Il s’employa à promouvoir une éducation ambitieuse et respectueuse, mise en œuvre au quotidien par des adultes animés d’une triple volonté : protéger sans enfermer ; instruire, par le plaisir partagé de la transmission et de la découverte et non pas par la seule contrainte ; élever, et non pas dresser, c’est-à-dire se mettre à la hauteur des enfants pour mieux accompagner leur croissance. » 
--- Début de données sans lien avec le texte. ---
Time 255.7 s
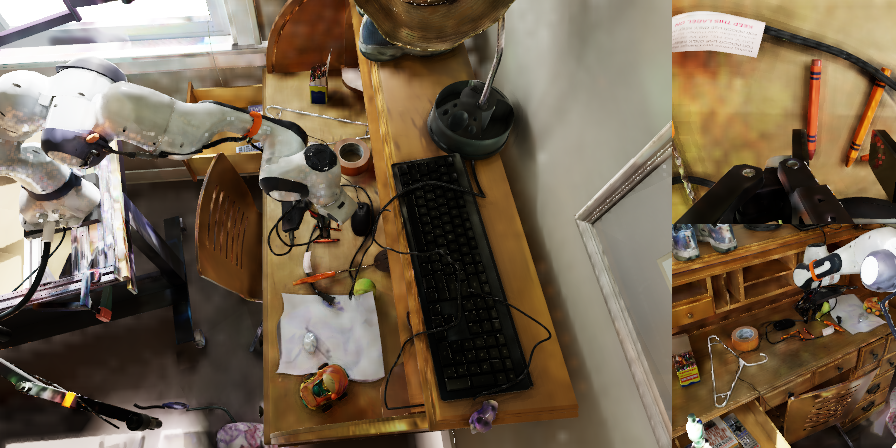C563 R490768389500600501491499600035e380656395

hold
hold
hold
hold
Extrait du livre Le droit de l’enfant au respect, Janusz Korczak, Editions Fabert, Paris, novembre 2009. p 7, Préface de Frédéric Jésu et Bernard Defrance, Vice-présidents de la Section française de Défense des Enfants International

Un autre exemple, mes enfants me ramènent très souvent des « trésors de la nature » ! Des jolies feuilles au temps de l’automne, des glands ou des marrons, des pâquerettes au printemps, des petits cailloux à toutes les saisons… Ce sont de véritables trésors qui ont une grande importance pour eux : Ils sont en quelque sorte la preuve de leur amour, du lien qui nous unit, même lorsque nous sommes séparés… C’est déjà arrivé qu’un de mes enfants pleure, parce qu’il ne retrouvait pas son petit caillou dans sa poche… À ce moment précis, sa tristesse était bien réelle : il avait besoin que je l’écoute, que je le respecte dans ses émotions, que je le prenne tout simplement au sérieux dans ses sentiments, que je me mette justement à la « hauteur » de ses sentiments… Et si je dois me mettre à quatre pattes dans l’herbe pour l’aider à chercher son caillou, je le fais volontiers…
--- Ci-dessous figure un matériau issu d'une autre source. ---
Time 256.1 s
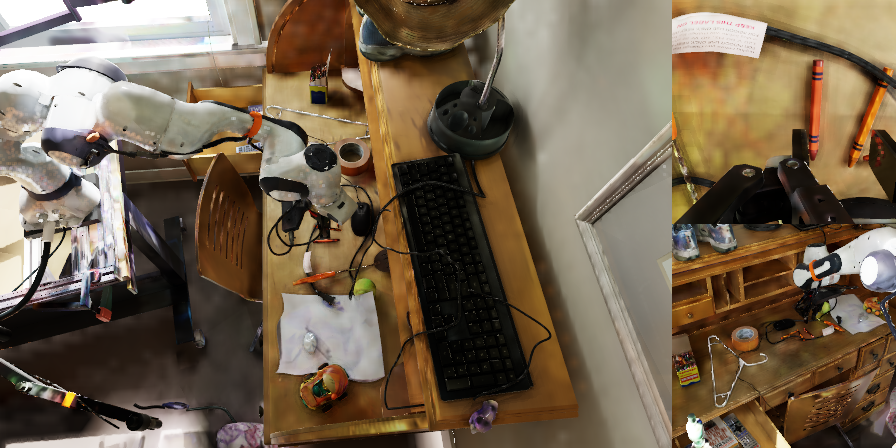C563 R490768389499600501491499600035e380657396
Prendre le temps de chercher ensemble ce trésor lui montre que je le respecte dans son monde, le monde de l’enfant et le monde coloré des émotions… Par cette attitude bienveillante, je l’aide à grandir dans ce qu’il est : un enfant, une personne à part entière, un sujet en devenir…
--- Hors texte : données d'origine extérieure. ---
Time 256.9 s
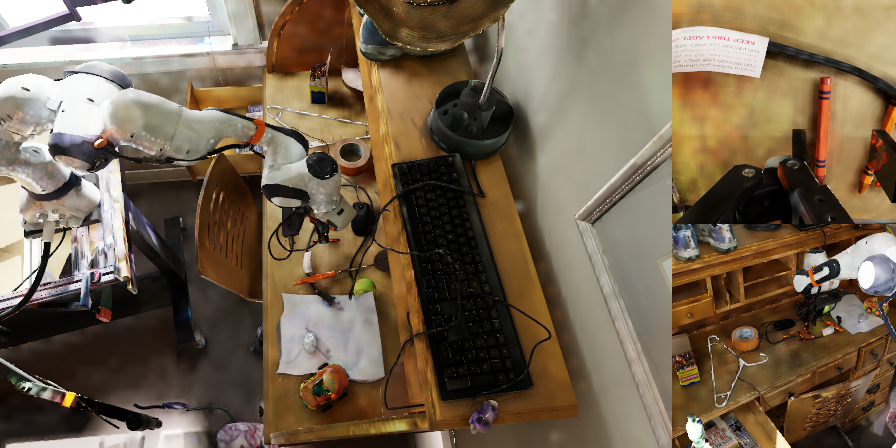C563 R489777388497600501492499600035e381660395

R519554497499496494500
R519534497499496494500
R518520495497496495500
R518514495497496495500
Cette autre citation de Janusz Korczak : « L’enfant mérite que tu respectes ses peines, même si leur cause n’est que la perte d’un caillou. » a résonné chez moi d’une force, puisque c’est tout ce que je défends en tant qu’éducatrice spécialisée et en tant que maman !

J’aime également beaucoup cet extrait du livre d’Adele Faber et Elaine Mazlish « Parents épanouis, enfants épanouis. Votre guide pour une famille plus heureuse », Éditions du Phare, Paris, 2014, p 41. Ces éducatrices livrent leur cheminement et insistent sur l’importance de considérer l’enfant comme une personne. Ses sentiments sont bien réels :

« Au départ, Haim Ginott avait comme but de nous faire comprendre qu’il est important d’accepter les sentiments des enfants. C’est de multiples façons qu’il réaffirmait ses convictions.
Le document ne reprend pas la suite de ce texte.